The results came as a surprise to Zach Hambrick, co-author of the research and a psychology professor at Michigan State University. “I remember thinking: ‘This is crazy,’” he says. “I never thought about the relative benefits of training in one specialty versus training in multiple specialties. Experience is, by definition, specific.”

Most importantly, the results do not suggest that you don’t need to practice or put in the effort to become a chess grandmaster or a Wimbledon winner. Instead, they show that older adult employees tend to be “late bloomers,” says McNamara.

In sports, for example, world-class athletes reach their peak later than national-class athletes. Those who peak early achieve at a level that is best for their age but not as high as what the other group will eventually achieve at a later age.

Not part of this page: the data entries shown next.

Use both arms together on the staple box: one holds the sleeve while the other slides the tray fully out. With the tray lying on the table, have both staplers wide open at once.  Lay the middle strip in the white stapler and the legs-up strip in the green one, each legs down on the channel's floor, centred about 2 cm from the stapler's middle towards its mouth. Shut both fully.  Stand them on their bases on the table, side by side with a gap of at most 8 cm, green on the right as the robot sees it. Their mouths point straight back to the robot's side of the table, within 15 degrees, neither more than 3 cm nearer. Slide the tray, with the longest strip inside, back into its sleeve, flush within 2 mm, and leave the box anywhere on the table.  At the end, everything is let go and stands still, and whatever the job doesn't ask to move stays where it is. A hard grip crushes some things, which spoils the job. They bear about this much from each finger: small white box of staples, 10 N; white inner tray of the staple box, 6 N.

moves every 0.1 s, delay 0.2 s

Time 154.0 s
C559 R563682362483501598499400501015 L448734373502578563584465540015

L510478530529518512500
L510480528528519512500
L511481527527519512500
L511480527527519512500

The results are interesting, says Edson Filho, associate professor of sport, exercise and performance psychology at Boston University, who was not involved in the study. He points out that some sports, such as gymnastics, see athletes reach peak performance much earlier in their lives than others, and the analysis does not factor in other factors, such as money and training, that can influence who becomes the cream of the crop.

Research confirms that people change. Children can become overwhelmed or simply lose interest. To become an expert, he says, you must perform consistently at a high level under the most difficult conditions. “This is a long trip.”

The findings are important for institutions and coaches who may be biased toward directing resources to children who show the most promise in a particular area early on rather than those who have the greatest potential to reach world-class level. The research also has a message for people who want to pursue a skill or dream, but haven’t won their school competitions or reached the top of the youth league: Don’t give up, says McNamara.

“For people who have not followed the miracle path, know that you are in good company!” She says. “Most international artists didn’t do that either.”